Black Christmas de Bob Clark en 1974 est considéré comme le premier Slasher. Peut-être encore trop méconnu, il met en scène des femmes dans leur quotidien d'étudiantes, des personnalités variées, et des jeunes capables d'exprimer leurs désirs. C'est aussi un film qui a le mérite de montrer une sororité, de la solidarité entre les femmes, ce qui a été très peu représenté dans le cinéma de Genre qui préfère les crêpages de chignon et les femmes qui combattent seules leurs agresseurs.
A la même époque, le slasher des familles The Slumber Party Massacre nous montre une adolescente en train de lire dans son lit « PlayGirl » avec en couverture Sylvester Stallone et une bande de copines qui fantasment sur le livreur de pizza. Ce film a été réalisé par une femme : Amy Holden Jones, chose rare dans l'univers du slasher, et scénarisé par Rita Mae Brown une figure du mouvement lesbien. Tout le film est une critique des codes du Slasher tout en sachant pourtant les utiliser, les spectateurs non avertis ne se sont surement pas rendus compte de cette supercherie à l'époque.
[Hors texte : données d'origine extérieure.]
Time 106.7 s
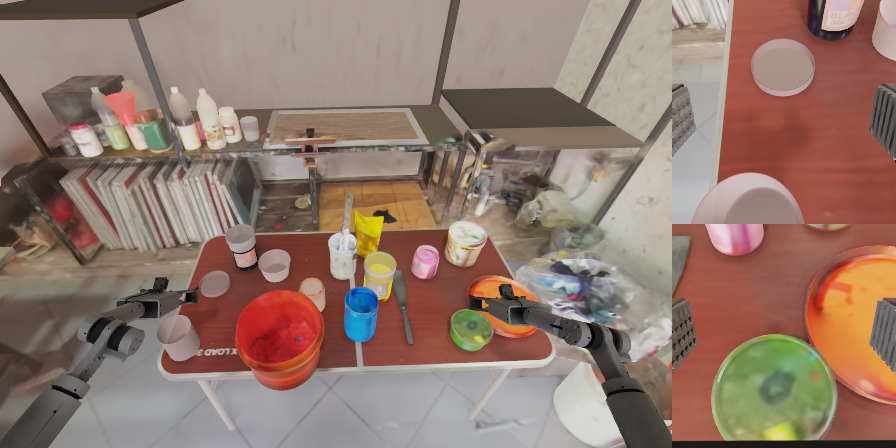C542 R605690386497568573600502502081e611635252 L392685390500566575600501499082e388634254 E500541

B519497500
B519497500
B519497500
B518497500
Dans un autre genre, gore et nanar décomplexé (pour public déjà habitué aux séries B), Frankenhooker de Frank Henenlotter en 1990 met en scène une monstresse de Frankenstein moderne qui finit par se rebeller contre l'instrumentalisation de son corps par les hommes, et plus précisément par son petit copain odieux et misogyne. Avec, au passage, une bande de prostituées hyper à l'aise dans leurs désirs et leurs corps qui se vengent de leur mac abusif. En bref ? Un film débile mais pas que.